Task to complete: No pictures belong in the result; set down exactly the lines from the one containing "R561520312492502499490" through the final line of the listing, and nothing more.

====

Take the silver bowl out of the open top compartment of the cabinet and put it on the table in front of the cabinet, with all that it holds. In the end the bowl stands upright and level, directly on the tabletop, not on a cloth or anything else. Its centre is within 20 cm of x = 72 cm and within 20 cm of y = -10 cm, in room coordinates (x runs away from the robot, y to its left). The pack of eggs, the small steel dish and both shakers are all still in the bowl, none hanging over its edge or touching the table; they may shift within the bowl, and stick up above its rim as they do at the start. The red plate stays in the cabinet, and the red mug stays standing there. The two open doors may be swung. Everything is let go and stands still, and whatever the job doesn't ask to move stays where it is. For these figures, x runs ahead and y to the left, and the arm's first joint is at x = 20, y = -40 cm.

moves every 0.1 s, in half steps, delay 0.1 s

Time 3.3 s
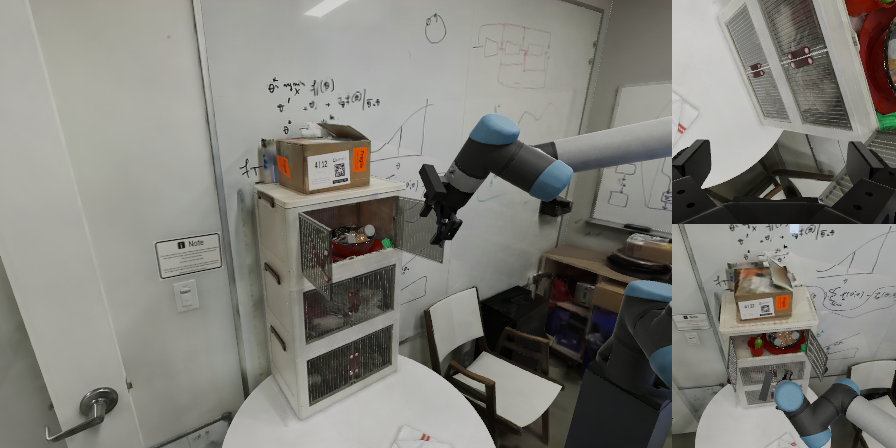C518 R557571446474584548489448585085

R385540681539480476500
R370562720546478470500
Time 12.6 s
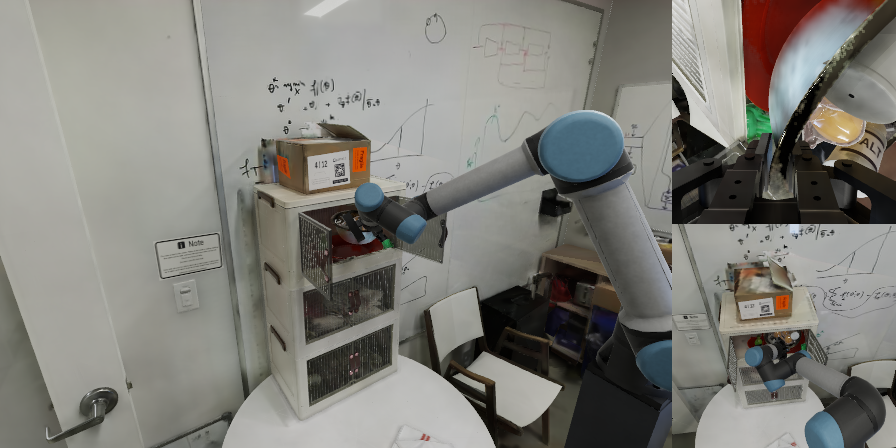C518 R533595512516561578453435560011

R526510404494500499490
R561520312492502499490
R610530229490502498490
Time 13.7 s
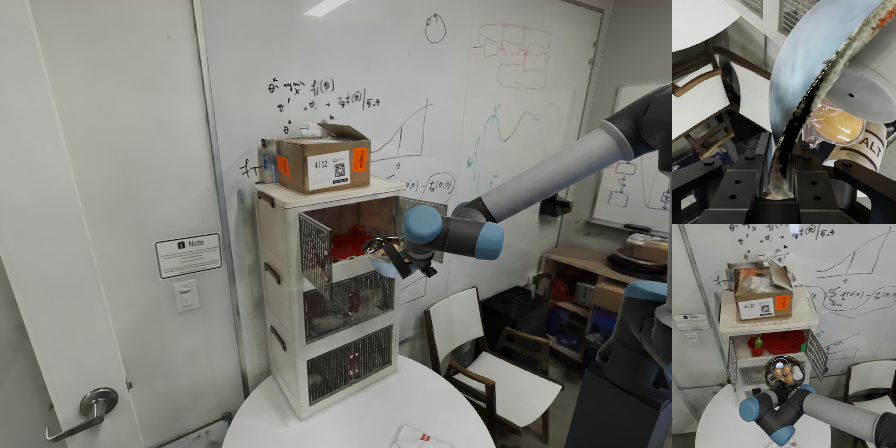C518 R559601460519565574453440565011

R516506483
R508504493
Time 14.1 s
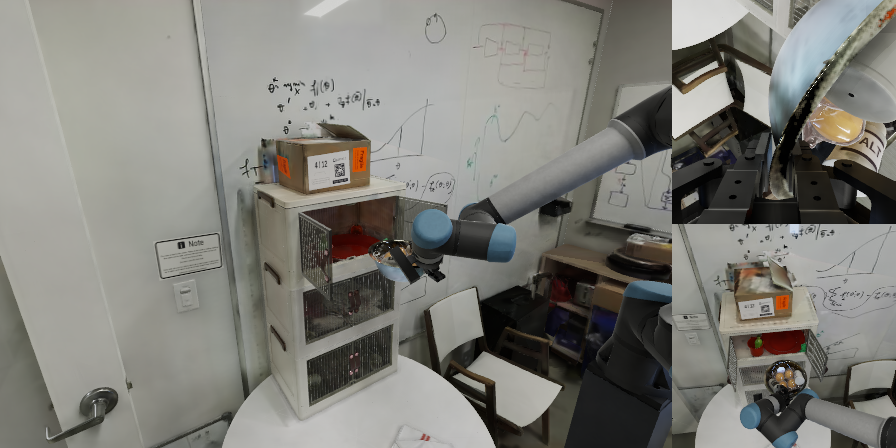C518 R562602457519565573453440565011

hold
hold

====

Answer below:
R561520312492502499490
R610530229490502498490
Time 13.7 s
C518 R559601460519565574453440565011

R516506483
R508504493
Time 14.1 s
C518 R562602457519565573453440565011

hold
hold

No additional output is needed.